Li Bo, Zhao Yongkang, Hu Jing, Zhang Shihua, Zhang Xiaolong
School of Computer Science and Technology, Wuhan University of Science and Technology, Huangjiahu west road 2#, Wuhan 430065, China.
Hubei Province Key Laboratory of Intelligent Information Processing and Real-time Industrial System, Wuhan University of Science and Technology, Huangjiahu west road 2#, Wuhan 430065, China.
Brief Bioinform. 2025 Mar 4;26(2). doi: 10.1093/bib/bbaf128.

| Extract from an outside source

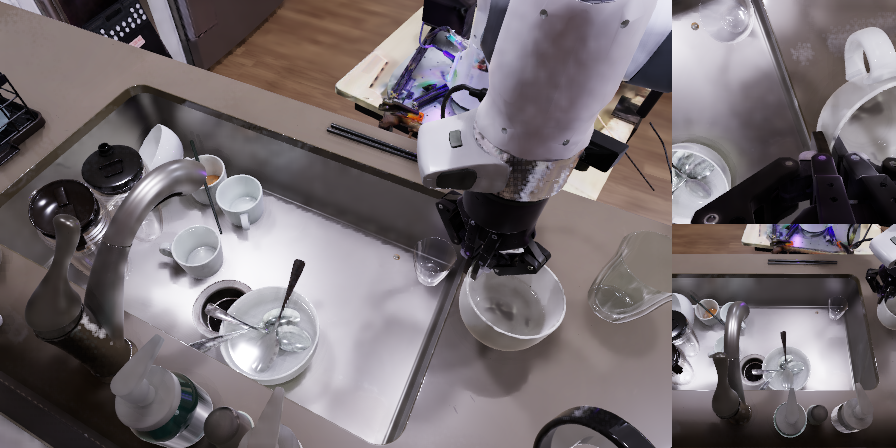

Single-cell sequencing technology has enabled researchers to study cellular heterogeneity at the cell level. To facilitate the downstream analysis, clustering single-cell data into subgroups is essential. However, the high dimensionality, sparsity, and dropout events of the data make the clustering challenging. Currently, many deep learning methods have been proposed. Nevertheless, they either fail to fully utilize pairwise distances information between similar cells, or do not adequately capture their feature correlations. They cannot also effectively handle high-dimensional sparse data. Therefore, they are not suitable for high-fidelity clustering, leading to difficulties in analyzing the clear cell types required for downstream analysis. The proposed scSAMAC method integrates contrastive learning and negative binomial losses into a variational autoencoder, extracting features via contrastive unit similarity while preserving the intrinsic characteristics. This enhances the robustness and generalization during the clustering. In the contrastive learning, it constructs a mask module by adopting a negative sample generation method with gene feature saliency adjustment, which selects features more influential in the clustering phase and simulates data missing events. Additionally, it develops a novel loss, which consists of a soft k-means loss, a Wasserstein distance, and a contrastive loss. This fully utilizes data information and improves clustering performance. Furthermore, a multi-head attention mechanism module is applied to the latent variables at each layer of autoencoder to enhance feature correlation, integration, and information repair. Experimental results demonstrate that scSAMAC outperforms several state-of-the-art clustering methods.
单细胞测序技术使研究人员能够在细胞水平上研究细胞异质性。为便于下游分析,将单细胞数据聚类为亚组至关重要。然而,数据的高维度、稀疏性和缺失事件使得聚类具有挑战性。目前,已经提出了许多深度学习方法。然而,它们要么未能充分利用相似细胞之间的成对距离信息,要么没有充分捕捉它们的特征相关性。它们也无法有效处理高维稀疏数据。因此,它们不适用于高保真聚类,导致在分析下游分析所需的清晰细胞类型时遇到困难。所提出的scSAMAC方法将对比学习和负二项式损失集成到变分自编码器中,通过对比单元相似性提取特征,同时保留内在特征。这增强了聚类过程中的鲁棒性和泛化能力。在对比学习中,它采用具有基因特征显著性调整的负样本生成方法构建一个掩码模块,该模块在聚类阶段选择更具影响力的特征并模拟数据缺失事件。此外,它还开发了一种新颖的损失,由软k均值损失、瓦瑟斯坦距离和对比损失组成。这充分利用了数据信息并提高了聚类性能。此外,多头注意力机制模块应用于自编码器各层的潜在变量,以增强特征相关性、整合和信息修复。实验结果表明,scSAMAC优于几种现有的聚类方法。